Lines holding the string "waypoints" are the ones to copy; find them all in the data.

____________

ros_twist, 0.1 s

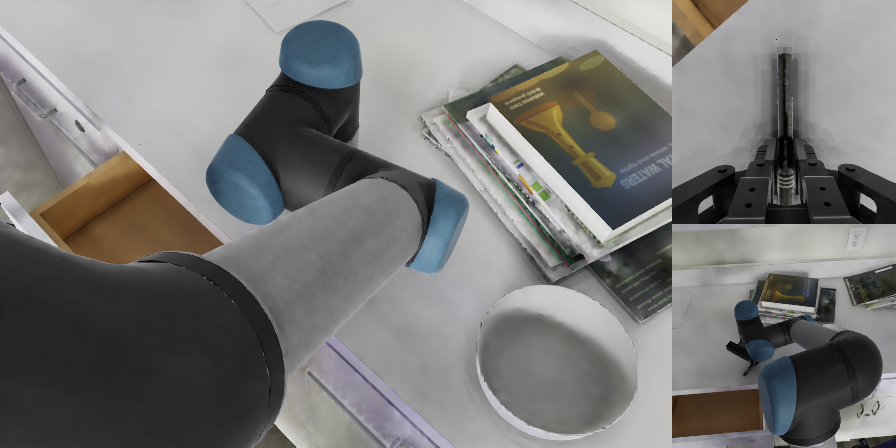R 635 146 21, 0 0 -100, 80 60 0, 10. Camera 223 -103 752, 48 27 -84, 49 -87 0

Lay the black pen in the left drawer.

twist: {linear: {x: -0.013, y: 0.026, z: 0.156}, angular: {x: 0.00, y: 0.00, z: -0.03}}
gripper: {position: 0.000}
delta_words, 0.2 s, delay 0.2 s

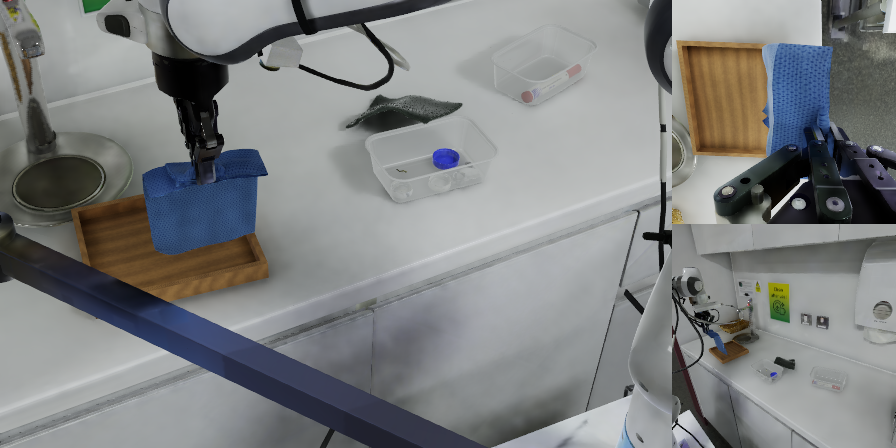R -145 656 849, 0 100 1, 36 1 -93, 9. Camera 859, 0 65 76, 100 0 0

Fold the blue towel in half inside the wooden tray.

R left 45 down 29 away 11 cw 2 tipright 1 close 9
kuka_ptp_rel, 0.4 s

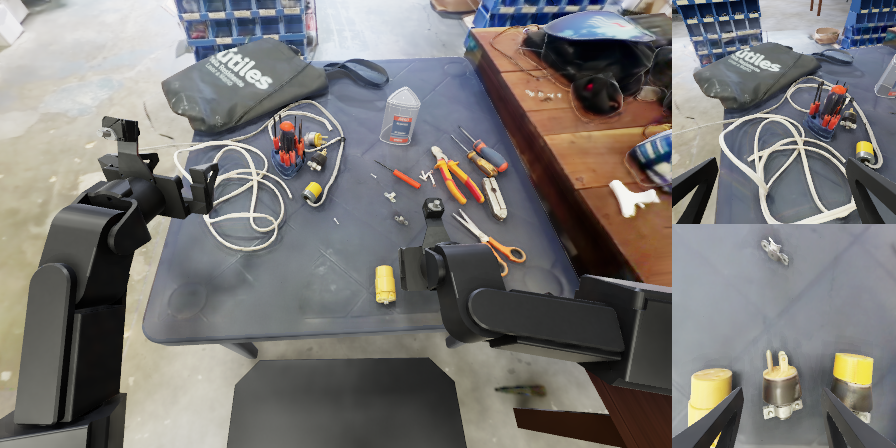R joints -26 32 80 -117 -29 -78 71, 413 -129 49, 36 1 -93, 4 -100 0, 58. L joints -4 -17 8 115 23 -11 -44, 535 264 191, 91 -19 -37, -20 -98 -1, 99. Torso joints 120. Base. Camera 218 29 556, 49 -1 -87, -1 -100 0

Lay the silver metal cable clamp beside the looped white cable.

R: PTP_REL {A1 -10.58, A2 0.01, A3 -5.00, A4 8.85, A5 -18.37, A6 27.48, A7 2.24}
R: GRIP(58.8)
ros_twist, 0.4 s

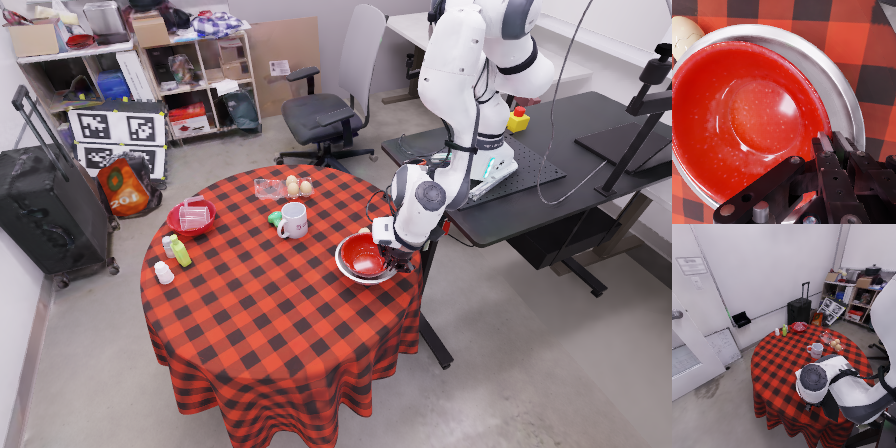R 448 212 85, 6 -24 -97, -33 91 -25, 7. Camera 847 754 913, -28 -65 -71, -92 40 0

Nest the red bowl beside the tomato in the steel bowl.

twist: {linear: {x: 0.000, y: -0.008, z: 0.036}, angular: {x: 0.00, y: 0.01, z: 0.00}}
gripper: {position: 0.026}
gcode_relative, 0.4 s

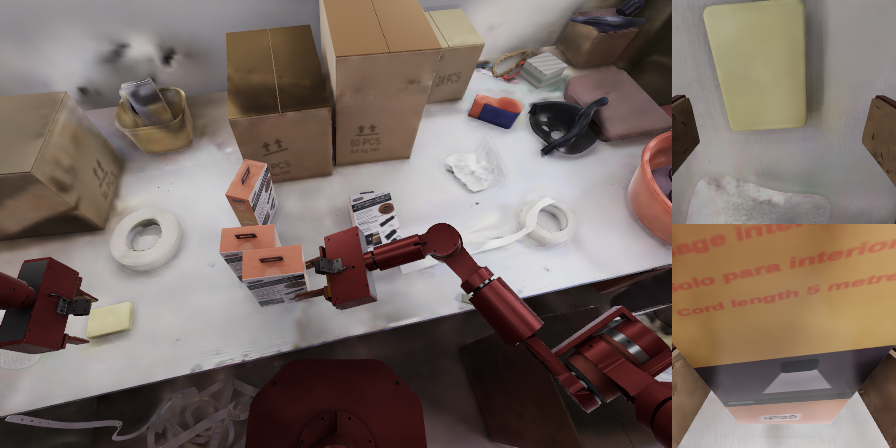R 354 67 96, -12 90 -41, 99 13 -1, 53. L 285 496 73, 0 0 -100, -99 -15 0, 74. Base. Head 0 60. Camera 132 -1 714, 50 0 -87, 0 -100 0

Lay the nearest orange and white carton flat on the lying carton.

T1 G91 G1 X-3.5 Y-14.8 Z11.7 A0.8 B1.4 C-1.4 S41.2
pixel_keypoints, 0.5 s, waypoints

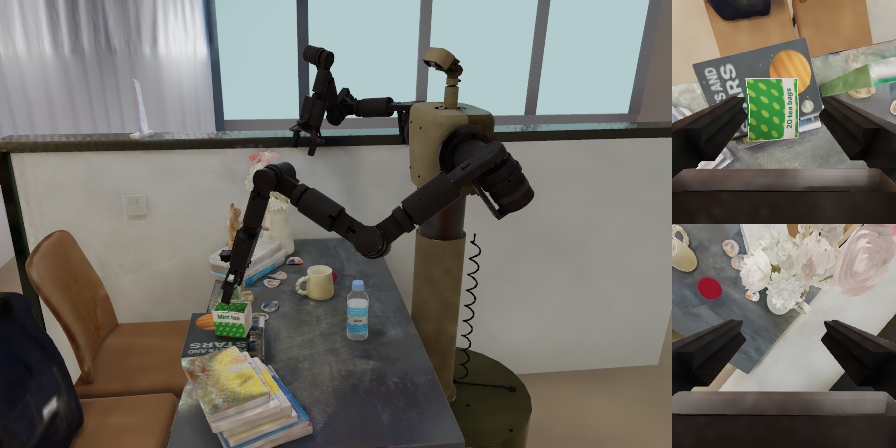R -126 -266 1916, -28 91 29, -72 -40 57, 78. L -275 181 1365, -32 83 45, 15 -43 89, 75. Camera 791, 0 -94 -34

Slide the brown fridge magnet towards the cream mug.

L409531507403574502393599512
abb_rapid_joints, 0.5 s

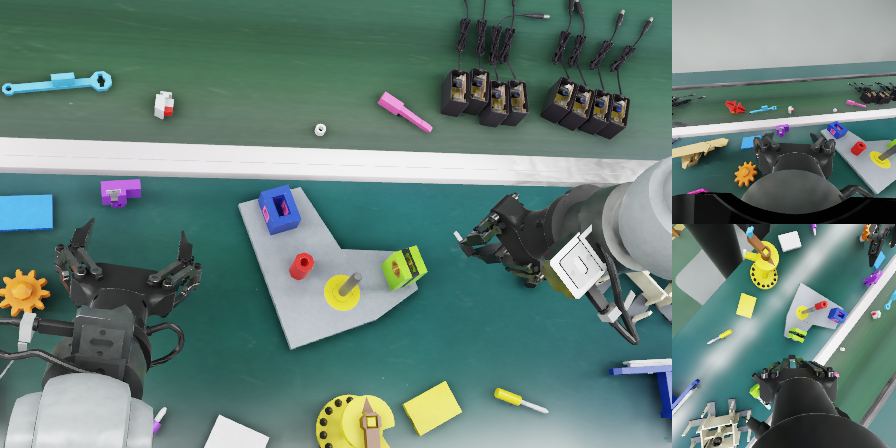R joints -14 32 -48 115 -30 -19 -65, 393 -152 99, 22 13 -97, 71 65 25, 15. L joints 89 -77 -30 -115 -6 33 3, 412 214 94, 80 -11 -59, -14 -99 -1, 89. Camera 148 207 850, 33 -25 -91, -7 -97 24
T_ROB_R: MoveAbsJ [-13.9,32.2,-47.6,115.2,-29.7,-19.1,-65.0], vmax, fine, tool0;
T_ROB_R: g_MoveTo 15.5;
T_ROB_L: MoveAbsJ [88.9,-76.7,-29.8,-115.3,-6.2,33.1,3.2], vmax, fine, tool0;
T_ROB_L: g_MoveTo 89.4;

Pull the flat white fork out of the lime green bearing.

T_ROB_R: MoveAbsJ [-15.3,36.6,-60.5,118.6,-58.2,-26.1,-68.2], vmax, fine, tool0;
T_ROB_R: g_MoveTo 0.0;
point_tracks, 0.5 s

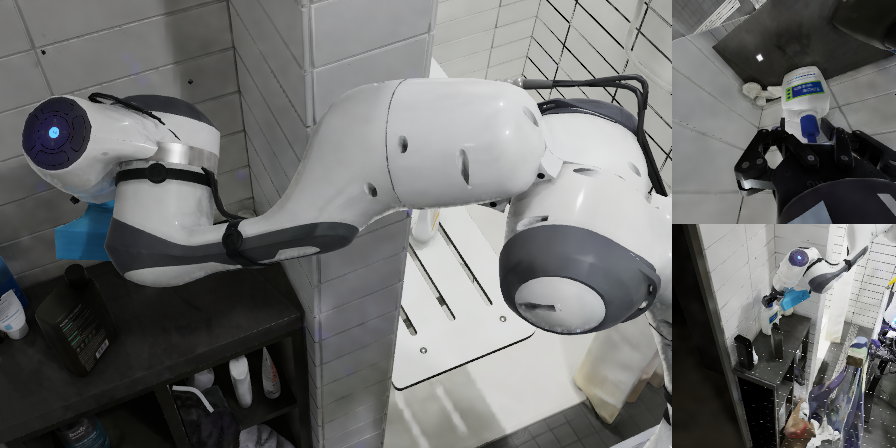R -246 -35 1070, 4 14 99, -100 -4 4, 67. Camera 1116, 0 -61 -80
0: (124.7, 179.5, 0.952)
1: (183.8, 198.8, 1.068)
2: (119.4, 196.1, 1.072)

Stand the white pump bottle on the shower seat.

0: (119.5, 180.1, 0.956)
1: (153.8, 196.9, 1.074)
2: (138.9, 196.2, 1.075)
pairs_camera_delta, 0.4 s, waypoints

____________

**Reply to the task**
pixel_keypoints, 0.5 s, waypoints
pairs_camera_delta, 0.4 s, waypoints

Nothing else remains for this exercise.